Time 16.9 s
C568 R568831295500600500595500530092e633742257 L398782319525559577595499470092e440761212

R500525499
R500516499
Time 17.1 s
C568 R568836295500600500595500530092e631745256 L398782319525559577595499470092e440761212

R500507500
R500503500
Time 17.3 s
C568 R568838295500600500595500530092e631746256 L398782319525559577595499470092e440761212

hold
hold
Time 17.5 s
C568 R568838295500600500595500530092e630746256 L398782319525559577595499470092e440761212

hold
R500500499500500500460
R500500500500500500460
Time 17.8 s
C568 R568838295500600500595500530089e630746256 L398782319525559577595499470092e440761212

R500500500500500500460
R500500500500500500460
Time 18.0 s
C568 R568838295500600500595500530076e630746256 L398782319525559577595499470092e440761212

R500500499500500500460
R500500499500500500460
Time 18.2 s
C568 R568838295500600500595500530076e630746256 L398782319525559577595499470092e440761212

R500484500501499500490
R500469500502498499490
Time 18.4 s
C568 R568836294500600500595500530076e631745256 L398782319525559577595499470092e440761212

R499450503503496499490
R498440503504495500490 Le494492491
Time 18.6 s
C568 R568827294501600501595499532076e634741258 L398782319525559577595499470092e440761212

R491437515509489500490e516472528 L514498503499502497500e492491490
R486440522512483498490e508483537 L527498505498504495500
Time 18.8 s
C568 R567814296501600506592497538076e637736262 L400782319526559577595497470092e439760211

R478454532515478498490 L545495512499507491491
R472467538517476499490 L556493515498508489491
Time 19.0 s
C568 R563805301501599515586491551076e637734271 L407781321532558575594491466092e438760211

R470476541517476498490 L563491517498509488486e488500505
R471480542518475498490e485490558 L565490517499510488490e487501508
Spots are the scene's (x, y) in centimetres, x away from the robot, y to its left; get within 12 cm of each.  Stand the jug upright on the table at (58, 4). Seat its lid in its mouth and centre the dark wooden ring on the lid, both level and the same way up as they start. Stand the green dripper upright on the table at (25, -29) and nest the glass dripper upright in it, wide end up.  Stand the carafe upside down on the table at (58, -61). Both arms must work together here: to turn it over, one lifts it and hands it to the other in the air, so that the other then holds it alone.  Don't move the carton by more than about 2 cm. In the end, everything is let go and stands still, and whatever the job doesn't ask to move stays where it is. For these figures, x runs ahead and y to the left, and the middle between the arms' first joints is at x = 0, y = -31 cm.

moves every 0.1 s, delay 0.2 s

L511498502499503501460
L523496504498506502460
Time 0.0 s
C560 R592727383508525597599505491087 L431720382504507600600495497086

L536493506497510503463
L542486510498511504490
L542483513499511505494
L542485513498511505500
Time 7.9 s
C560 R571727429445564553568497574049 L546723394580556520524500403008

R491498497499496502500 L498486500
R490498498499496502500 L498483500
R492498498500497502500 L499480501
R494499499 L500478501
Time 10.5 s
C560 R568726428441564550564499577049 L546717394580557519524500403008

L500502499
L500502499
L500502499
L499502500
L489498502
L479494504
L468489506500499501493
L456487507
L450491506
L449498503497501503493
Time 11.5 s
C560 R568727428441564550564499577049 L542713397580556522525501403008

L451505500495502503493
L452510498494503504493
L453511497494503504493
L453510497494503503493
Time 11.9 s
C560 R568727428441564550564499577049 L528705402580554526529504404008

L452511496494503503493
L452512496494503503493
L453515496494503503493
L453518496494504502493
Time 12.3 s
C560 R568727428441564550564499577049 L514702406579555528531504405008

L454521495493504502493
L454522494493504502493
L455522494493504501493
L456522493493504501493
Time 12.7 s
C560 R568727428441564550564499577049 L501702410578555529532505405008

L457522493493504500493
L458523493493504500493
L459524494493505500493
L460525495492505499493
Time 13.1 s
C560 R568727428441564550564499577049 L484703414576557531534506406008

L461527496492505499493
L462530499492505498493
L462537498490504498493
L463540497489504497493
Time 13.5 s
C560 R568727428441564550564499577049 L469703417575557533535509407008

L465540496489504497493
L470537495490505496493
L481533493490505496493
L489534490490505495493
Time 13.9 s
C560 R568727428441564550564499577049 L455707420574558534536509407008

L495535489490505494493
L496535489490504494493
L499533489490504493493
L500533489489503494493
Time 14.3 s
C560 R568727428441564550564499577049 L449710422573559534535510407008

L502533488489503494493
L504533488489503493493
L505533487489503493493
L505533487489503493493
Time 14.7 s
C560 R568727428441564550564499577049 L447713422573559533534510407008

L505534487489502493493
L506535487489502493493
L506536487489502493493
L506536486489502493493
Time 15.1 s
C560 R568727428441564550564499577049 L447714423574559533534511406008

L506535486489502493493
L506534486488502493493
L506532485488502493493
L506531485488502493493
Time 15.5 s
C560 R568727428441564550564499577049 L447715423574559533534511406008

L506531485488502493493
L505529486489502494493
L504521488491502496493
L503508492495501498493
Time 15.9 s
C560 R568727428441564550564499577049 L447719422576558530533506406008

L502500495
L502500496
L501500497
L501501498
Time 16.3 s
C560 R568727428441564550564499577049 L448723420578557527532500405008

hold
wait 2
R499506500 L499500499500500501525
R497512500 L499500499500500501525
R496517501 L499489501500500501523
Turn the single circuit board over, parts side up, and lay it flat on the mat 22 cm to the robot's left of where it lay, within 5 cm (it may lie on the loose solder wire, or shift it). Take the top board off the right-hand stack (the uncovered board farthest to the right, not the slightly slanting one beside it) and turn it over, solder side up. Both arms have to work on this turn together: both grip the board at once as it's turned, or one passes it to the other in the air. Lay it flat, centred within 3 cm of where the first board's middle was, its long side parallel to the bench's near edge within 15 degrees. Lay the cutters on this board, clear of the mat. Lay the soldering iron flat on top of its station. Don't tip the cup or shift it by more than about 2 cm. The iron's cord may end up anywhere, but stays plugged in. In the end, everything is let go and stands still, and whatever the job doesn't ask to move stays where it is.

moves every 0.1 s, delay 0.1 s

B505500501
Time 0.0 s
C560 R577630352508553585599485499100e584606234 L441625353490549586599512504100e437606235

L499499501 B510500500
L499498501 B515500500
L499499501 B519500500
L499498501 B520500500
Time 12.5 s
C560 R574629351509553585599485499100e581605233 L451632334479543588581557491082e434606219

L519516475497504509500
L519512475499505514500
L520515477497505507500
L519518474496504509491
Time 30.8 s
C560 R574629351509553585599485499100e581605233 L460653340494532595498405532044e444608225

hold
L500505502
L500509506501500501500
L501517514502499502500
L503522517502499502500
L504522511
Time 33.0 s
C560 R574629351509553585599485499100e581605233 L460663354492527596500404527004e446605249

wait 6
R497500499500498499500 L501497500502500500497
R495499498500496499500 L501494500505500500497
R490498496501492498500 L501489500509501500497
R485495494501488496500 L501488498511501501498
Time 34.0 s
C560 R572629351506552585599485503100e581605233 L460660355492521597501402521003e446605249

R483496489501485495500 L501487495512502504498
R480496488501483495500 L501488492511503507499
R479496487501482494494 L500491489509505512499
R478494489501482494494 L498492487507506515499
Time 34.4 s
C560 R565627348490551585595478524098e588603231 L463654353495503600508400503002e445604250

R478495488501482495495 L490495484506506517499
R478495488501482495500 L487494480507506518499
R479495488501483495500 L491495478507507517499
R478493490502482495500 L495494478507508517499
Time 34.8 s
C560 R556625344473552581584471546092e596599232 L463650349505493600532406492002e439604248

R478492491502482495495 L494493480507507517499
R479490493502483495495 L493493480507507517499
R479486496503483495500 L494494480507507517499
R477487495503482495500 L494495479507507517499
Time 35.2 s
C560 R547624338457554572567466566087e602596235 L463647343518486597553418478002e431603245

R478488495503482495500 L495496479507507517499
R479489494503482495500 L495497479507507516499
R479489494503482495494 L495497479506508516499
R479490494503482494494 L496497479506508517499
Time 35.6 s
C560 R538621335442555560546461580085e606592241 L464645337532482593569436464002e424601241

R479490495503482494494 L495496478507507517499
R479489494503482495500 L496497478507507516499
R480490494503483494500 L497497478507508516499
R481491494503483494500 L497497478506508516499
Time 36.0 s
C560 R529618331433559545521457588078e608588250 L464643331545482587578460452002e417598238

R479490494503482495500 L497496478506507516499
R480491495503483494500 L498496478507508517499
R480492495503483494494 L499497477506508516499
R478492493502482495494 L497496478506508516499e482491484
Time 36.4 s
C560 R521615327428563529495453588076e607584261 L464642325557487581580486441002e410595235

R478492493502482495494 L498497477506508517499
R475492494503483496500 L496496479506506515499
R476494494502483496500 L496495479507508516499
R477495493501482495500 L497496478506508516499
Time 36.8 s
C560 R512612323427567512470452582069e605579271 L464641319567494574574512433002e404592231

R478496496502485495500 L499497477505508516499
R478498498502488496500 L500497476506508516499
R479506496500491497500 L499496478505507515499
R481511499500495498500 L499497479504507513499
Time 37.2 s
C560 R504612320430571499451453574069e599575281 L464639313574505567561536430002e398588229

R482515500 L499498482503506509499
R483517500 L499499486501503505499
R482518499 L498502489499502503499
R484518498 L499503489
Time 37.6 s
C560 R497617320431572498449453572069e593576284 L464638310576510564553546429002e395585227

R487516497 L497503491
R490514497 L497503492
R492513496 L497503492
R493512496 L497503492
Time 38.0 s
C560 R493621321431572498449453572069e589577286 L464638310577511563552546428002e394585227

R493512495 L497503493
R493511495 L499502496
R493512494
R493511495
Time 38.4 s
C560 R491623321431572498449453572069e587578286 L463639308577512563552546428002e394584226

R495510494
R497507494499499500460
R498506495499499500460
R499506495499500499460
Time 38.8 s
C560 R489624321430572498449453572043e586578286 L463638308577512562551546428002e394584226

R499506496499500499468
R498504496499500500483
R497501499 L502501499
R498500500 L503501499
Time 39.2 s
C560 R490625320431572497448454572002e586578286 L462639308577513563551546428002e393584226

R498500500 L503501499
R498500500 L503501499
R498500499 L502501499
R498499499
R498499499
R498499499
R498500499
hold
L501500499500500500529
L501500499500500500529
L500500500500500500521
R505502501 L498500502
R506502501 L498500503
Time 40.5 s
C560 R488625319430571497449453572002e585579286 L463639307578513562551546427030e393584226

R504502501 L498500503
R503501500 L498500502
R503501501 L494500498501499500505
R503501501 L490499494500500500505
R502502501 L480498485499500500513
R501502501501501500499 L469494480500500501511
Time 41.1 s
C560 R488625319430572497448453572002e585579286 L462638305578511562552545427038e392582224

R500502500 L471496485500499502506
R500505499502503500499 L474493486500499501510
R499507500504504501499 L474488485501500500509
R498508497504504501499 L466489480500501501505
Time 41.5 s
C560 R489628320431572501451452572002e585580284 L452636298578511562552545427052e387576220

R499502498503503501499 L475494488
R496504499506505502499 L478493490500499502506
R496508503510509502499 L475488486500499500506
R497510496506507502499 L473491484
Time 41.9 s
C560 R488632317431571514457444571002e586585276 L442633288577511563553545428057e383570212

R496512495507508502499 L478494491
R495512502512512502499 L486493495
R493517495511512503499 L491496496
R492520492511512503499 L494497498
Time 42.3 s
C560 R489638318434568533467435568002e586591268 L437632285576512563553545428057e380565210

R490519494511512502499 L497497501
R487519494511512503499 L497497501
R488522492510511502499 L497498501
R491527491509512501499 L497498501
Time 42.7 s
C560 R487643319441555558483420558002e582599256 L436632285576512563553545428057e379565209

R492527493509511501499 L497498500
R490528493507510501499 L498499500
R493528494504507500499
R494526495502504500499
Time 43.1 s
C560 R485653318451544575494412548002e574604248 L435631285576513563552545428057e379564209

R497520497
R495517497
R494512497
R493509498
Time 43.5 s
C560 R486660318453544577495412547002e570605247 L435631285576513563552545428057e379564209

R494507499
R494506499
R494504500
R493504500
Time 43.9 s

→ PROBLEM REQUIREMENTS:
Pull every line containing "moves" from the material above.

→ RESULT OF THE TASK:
moves every 0.1 s, delay 0.2 s
moves every 0.1 s, delay 0.1 s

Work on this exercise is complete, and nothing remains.